Department of Electronics and Information Engineering, Korea University, Sejong, Republic of Korea.
Department of Laboratory Medicine, Korea University Ansan Hospital, Ansan, Republic of Korea.
Biosens Bioelectron. 2015 May 15;67:715-23. doi: 10.1016/j.bios.2014.10.040. Epub 2014 Oct 18.

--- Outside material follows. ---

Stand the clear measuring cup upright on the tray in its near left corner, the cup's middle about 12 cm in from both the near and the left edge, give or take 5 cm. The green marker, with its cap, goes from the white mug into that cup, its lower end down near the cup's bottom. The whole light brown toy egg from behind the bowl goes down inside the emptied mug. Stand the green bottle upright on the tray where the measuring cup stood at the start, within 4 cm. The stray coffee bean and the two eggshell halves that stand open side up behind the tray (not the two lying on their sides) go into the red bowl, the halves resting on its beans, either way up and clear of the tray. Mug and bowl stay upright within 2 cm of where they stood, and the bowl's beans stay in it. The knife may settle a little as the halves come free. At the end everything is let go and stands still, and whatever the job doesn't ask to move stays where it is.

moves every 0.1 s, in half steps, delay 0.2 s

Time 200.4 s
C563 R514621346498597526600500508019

Recent advances in lens-free shadow imaging technology have enabled a new class of cell imaging platform, which is a suitable candidate for point-of-care facilities. In this paper, we firstly demonstrate a compact and low-cost telemedicine device providing automated cell and particle size measurement based on lens-free shadow imaging technology. Using the generated shadow (or diffraction) patterns, the proposed approach can detect and measure the sizes of more than several hundreds of micro-objects simultaneously within a single digital image frame. In practical experiments, we defined four types of shadow parameters extracted from each micro-object shadow pattern, and found that a specific shadow parameter (peak-to-peak distance, PPD) demonstrated a linear relationship with the actual micro-object sizes. By using this information, a new algorithm suitable for operation on both a personal computer (PC) and a cell phone was also developed, providing automated size detection of poly-styrenemicro-beads and biological cells such as red blood cells, MCF-7, HepG2, and HeLa. Results from the proposed device were compared with those of a conventional optical microscope, demonstrating good agreement between two approaches. In contrast to other existing cell and particle size measurement approaches, such as Coulter counter, flow-cytometer, particle-size analyzer, and optical microscope, this device can provide accurate cell and particle size information with a 2 µm maximum resolution, at almost no cost (less than 100 USD), within a compact instrumentation size (9.3×9.0×9.0 cm(3)), and in a rapid manner (within 1 min). The proposed lens-free automated particle and cell size measurement device, based on shadow imaging technology, can be utilized as a powerful tool for many cell and particle handling procedures, including environmental, pharmaceutical, biological, and clinical applications.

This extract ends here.